Róisín shakes her head in dismay. For the widow and the priest have become even more unwholesome than the snub-nosed toad sat in front of her licking its own eyeball.
Róisín shuts herself in the kitchen. She takes her apron off and puts it on again. She picks up a potato and starts peeling it in an agony of indecision.
She has to go and warn him. Róisín looks down at the potato. But if she runs out now the priest might guess that she’s been eavesdropping. She drops the potato into the bowl in the sink. She’ll find Mahony later and tell him exactly what she’s heard.
She’ll tell him to watch out for himself.
As Róisín rinses the cut potatoes and sets them on the hob she thinks about Mahony.

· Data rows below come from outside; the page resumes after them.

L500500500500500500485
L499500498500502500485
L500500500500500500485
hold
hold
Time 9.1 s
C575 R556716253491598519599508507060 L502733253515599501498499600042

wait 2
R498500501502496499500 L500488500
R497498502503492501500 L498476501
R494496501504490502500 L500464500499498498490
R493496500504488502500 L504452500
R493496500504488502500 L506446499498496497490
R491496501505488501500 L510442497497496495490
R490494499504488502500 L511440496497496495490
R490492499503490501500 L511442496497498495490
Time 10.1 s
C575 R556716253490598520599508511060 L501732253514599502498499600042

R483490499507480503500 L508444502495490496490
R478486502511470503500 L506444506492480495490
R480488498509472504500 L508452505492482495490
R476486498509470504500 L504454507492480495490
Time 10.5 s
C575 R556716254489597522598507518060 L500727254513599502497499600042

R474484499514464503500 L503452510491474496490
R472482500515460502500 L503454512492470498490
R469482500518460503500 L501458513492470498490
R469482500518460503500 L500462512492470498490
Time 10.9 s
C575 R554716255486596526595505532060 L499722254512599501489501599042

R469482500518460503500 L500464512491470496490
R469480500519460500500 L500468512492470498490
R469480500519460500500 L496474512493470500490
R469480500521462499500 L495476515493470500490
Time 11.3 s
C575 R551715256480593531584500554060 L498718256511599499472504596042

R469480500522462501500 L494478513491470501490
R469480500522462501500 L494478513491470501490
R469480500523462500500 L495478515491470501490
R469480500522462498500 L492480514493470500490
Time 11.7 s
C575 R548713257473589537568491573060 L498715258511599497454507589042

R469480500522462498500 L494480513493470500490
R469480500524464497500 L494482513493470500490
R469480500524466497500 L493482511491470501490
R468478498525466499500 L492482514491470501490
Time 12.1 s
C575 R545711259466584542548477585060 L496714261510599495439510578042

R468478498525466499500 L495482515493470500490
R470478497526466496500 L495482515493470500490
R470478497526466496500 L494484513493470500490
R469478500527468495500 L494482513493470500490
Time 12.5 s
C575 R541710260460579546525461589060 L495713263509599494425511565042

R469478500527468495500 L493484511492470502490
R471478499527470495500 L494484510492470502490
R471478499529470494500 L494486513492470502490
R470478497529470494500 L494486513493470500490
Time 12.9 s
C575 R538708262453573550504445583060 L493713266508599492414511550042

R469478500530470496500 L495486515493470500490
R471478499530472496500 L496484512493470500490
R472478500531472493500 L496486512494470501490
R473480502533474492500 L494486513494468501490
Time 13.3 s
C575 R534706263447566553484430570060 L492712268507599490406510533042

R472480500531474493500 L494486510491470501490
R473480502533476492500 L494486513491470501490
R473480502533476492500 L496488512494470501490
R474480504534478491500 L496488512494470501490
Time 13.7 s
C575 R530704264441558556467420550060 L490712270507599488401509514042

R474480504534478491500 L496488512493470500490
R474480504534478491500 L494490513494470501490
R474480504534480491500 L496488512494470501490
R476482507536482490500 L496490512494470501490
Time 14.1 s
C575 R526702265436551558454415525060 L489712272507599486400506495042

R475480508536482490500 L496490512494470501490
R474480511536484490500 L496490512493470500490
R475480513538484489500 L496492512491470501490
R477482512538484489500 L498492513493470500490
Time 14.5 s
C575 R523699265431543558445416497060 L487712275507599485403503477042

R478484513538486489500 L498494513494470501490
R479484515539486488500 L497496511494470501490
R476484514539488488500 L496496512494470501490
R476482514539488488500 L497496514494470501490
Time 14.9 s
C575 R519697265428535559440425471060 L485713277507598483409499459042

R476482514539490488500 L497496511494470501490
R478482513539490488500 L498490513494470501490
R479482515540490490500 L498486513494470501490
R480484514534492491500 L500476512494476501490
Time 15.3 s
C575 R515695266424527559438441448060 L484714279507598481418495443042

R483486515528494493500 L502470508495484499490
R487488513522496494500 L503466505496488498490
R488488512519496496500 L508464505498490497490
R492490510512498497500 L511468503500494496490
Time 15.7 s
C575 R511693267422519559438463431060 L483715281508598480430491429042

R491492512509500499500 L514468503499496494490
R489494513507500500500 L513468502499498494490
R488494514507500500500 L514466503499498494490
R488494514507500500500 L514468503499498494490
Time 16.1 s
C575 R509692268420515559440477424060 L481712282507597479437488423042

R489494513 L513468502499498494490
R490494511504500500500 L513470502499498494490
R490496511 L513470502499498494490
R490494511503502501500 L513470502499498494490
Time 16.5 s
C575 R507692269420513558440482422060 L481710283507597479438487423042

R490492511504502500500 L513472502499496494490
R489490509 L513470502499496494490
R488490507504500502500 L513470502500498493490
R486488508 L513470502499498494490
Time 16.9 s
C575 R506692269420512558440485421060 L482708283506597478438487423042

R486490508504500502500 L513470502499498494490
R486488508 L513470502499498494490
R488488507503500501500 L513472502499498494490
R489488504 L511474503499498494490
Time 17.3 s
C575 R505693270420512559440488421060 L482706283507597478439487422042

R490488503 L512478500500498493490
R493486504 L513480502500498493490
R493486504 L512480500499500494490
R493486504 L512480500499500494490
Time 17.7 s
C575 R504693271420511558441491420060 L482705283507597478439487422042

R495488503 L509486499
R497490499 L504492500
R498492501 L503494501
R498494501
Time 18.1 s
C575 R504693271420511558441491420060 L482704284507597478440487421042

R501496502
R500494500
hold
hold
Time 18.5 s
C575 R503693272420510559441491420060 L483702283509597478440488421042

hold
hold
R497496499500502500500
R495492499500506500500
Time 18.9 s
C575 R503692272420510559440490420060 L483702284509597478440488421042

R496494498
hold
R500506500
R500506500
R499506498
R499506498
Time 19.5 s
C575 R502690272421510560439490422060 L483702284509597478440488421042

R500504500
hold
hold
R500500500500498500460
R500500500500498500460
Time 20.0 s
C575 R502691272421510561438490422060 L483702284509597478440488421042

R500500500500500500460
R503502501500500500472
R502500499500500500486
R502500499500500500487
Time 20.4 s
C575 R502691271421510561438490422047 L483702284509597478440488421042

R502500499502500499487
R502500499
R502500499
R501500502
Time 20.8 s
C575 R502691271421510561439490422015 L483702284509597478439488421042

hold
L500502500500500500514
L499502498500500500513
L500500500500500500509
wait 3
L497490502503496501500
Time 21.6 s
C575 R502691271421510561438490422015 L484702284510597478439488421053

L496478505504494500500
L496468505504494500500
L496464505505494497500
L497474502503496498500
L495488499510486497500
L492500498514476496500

As Róisín rolls the priest’s liver in flour she thinks about Mahony. As she cuts onions into the pan, ready for the meat, she thinks about Mahony.
She blots her eyes with the hem of her apron, realising that they are watering more than they ought to be. As she slides the liver from the pan into a warming dish Róisín finally admits to herself that she’s in love with him. She’s in love with him wildly, against each and every sensible thought. Róisín sobs into her apron and the frogs watch her sympathetically from just outside the kitchen door, like a row of polite cinemagoers.